We consider problems of minimizing functionals $\mathcal{F}$ of probability measures on the Euclidean space. To propose an accelerated gradient descent algorithm for such problems, we consider gradient flow of transport maps that give push-forward measures of an initial measure. Then we propose a deterministic accelerated algorithm by extending Nesterov's acceleration technique with momentum. This algorithm do not based on the Wasserstein geometry. Furthermore, to estimate the convergence rate of the accelerated algorithm, we introduce new convexity and smoothness for $\mathcal{F}$ based on transport maps.

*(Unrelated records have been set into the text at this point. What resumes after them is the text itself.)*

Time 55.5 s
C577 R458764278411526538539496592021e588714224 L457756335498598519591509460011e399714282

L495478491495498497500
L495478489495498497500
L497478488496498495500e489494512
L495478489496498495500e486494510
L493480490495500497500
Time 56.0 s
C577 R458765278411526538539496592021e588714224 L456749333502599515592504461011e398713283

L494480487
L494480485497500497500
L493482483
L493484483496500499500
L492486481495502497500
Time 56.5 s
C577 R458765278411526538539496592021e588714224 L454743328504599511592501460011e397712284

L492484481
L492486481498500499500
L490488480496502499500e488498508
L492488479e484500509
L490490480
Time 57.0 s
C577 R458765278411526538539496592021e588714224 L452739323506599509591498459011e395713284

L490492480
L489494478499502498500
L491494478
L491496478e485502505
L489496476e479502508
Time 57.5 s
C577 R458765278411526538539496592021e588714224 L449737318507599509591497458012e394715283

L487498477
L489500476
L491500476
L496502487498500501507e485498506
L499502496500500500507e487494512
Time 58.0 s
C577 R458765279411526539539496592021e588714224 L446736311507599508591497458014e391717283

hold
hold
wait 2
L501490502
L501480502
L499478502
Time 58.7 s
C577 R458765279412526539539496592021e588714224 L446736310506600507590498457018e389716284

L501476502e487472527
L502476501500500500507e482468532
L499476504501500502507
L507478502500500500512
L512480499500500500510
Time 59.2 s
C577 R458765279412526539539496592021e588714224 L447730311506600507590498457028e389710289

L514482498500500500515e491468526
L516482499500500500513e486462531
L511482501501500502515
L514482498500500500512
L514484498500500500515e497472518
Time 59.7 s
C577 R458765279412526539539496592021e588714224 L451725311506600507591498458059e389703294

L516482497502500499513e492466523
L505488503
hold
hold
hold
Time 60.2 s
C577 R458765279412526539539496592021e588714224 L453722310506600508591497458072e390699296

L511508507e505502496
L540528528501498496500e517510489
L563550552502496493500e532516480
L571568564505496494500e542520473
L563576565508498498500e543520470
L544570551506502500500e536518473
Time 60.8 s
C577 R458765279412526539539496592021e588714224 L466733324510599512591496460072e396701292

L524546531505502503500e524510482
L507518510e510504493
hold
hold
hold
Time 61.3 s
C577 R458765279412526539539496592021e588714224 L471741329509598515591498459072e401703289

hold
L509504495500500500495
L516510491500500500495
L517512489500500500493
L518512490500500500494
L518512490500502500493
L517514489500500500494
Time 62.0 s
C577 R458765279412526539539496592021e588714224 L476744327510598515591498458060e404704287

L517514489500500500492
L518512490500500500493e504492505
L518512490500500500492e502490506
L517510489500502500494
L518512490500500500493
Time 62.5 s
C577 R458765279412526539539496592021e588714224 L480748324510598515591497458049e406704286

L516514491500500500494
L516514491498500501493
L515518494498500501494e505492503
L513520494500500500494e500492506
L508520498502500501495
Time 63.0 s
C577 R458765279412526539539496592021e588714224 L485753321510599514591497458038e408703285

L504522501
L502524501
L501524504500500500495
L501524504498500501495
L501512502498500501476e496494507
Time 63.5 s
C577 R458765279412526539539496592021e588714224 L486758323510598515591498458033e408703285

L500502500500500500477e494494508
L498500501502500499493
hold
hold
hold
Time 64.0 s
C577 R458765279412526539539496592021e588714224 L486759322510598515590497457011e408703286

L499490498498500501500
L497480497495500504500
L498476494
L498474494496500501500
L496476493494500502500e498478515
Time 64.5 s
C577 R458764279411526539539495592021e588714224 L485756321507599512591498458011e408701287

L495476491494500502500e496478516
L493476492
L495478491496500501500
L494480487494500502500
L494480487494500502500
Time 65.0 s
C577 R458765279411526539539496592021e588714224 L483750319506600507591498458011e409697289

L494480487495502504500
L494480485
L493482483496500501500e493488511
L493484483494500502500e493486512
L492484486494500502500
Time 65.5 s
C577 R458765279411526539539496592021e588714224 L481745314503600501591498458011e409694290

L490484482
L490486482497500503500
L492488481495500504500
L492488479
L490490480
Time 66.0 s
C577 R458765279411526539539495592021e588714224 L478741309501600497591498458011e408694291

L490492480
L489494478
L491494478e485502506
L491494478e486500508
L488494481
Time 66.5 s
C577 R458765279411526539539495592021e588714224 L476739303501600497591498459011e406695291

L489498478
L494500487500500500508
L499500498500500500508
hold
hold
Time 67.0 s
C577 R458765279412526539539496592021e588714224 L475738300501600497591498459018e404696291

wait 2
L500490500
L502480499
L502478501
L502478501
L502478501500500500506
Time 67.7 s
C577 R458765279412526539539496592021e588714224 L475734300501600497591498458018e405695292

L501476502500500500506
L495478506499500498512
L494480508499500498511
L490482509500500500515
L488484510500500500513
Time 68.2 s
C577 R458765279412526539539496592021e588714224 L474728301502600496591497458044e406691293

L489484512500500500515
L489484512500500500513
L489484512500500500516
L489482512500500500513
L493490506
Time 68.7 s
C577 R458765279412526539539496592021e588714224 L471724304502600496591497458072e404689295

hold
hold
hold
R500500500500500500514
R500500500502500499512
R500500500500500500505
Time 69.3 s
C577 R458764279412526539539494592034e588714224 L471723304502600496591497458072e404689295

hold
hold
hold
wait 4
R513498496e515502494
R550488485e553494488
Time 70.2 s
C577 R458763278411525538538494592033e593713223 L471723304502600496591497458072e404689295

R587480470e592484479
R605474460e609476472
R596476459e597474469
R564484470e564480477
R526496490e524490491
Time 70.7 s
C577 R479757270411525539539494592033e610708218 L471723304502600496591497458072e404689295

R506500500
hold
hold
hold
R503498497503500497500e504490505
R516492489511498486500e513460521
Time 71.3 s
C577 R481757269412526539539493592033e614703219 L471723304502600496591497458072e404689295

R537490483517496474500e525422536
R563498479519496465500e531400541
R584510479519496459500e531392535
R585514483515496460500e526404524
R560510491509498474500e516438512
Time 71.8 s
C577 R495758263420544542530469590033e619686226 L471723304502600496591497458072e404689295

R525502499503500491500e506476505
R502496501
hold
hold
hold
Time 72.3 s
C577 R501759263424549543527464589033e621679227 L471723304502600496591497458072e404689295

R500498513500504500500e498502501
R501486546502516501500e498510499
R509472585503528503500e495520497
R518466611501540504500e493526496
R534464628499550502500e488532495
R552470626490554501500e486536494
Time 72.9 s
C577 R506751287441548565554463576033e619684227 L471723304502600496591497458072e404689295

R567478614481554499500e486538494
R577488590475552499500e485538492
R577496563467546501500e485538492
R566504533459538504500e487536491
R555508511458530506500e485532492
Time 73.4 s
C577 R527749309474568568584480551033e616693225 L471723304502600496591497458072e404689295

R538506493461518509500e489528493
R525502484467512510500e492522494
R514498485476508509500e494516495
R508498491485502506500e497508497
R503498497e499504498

As a result, we can show that the accelerated algorithm converges faster than a normal gradient descent algorithm. Numerical experiments support this theoretical result.

翻译：我们考虑欧几里得空间中概率测度泛函 $\mathcal{F}$ 的最小化问题。为了针对此类问题提出加速梯度下降算法，我们考虑初始测度的前推测度对应的传输映射的梯度流。随后，我们通过扩展带动量的Nesterov加速技术，提出了一种确定性加速算法。该算法不基于Wasserstein几何。此外，为了估计加速算法的收敛速度，我们基于传输映射引入了 $\mathcal{F}$ 的新凸性与光滑性。由此可以证明，加速算法的收敛速度快于标准梯度下降算法。数值实验支撑了这一理论结果。